The linear time is essentially waiting on points in the compilation that serializes the build process. To fix this we’ve added an automatic partitioning scheme for the program that generates the C output.

There is however a point of diminishing returns. Each file still must parse many headers. When the file gets too small the overhead of parsing dominates instead of codegen which is why it’s important to pick a default number of partitions that is good today and for the next few years. To pick the number of default partitions we can plot the compile time improvements over number of partitions:

Compile partition graph

This shows that the gains start dropping after 10 partitions, and that there’s not much difference between 5 to 10 partitions today.

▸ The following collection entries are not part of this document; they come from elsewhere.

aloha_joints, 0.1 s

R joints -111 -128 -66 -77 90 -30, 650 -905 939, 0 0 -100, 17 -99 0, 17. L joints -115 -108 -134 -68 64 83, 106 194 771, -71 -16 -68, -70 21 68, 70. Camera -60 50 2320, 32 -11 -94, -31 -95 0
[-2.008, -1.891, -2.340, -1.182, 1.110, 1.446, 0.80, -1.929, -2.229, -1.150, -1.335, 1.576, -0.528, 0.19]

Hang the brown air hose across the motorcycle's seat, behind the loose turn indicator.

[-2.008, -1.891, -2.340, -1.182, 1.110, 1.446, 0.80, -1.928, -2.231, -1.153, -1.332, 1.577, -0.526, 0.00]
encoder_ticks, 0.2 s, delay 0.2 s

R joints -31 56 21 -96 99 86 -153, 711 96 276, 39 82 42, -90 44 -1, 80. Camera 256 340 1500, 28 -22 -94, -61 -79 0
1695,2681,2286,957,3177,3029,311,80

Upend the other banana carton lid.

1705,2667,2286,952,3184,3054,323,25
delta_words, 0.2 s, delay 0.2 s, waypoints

Keeping in mind future growth we went with 10 partitions.

The result of this work shaves off 6 whole minutes on the total compiler bootstrap time (or alternatively, a 27% decrease in build time):

And significantly decreases the flat sequential part of the build time.

Compact syntax

Another DSL that GCC uses is one that targets use to describe instructions and pattern combinations.

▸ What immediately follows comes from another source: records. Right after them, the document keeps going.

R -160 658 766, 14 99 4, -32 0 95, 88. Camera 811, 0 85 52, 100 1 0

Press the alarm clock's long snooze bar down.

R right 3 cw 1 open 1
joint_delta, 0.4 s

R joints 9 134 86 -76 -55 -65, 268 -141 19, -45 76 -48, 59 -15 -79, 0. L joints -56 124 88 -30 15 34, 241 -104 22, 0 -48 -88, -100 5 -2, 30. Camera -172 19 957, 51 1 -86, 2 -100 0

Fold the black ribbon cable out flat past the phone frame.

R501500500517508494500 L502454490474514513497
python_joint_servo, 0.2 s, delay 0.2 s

The exact detail of the DSL is out of scope for this blog, but an example of such pattern is the 32-bits data load/store/move pattern:

(define_insn_and_split "*movsi_aarch64"
  [(set (match_operand:SI 0 "nonimmediate_operand" "=r,k,r,r,r,r, r,w, m, m,  r,  r,  r, w,r,w, w")
	(match_operand:SI 1 "aarch64_mov_operand"  " r,r,k,M,n,Usv,m,m,rZ,w,Usw,Usa,Ush,rZ,w,w,Ds"))]
  "(register_operand (operands[0], SImode)
    || aarch64_reg_or_zero (operands[1], SImode))"
  "@
   mov\\t%w0, %w1
   mov\\t%w0, %w1
   mov\\t%w0, %w1
   mov\\t%w0, %1
   #
   * return aarch64_output_sve_cnt_immediate (\"cnt\", \"%x0\", operands[1]);
   ldr\\t%w0, %1
   ldr\\t%s0, %1
   str\\t%w1, %0
   str\\t%s1, %0
   adrp\\t%x0, %A1\;ldr\\t%w0, [%x0, %L1]
   adr\\t%x0, %c1
   adrp\\t%x0, %A1
   fmov\\t%s0, %w1
   fmov\\t%w0, %s1
   fmov\\t%s0, %s1
   * return aarch64_output_scalar_simd_mov_immediate (operands[1], SImode);"
  "CONST_INT_P (operands[1]) && !aarch64_move_imm (INTVAL (operands[1]), SImode)
    && REG_P (operands[0]) && GP_REGNUM_P (REGNO (operands[0]))"
   [(const_int 0)]
   "{
       aarch64_expand_mov_immediate (operands[0], operands[1]);
       DONE;
    }"
  ;; The "mov_imm" type for CNT is just a placeholder.
  [(set_attr "type" "mov_reg,mov_reg,mov_reg,mov_imm,mov_imm,mov_imm,load_4,
		    load_4,store_4,store_4,load_4,adr,adr,f_mcr,f_mrc,fmov,neon_move")
   (set_attr "arch"   "*,*,*,*,*,sve,*,fp,*,fp,*,*,*,fp,fp,fp,simd")
   (set_attr "length" "4,4,4,4,*,  4,4, 4,4, 4,8,4,4, 4, 4, 4,   4")
])

There are several problems with this pattern, for one thing the number of rows in the pattern need to match the number of columns in things like the match_operand. In other words, the first “r” in “=r” matches the “mov\\t%w0, %w1”. It also means that modifying one pattern means having to find which columns and rows to modify. It makes it quite error prone to make changes and there’s a large number of repetitions which is the anthesis of what makes a good DSL.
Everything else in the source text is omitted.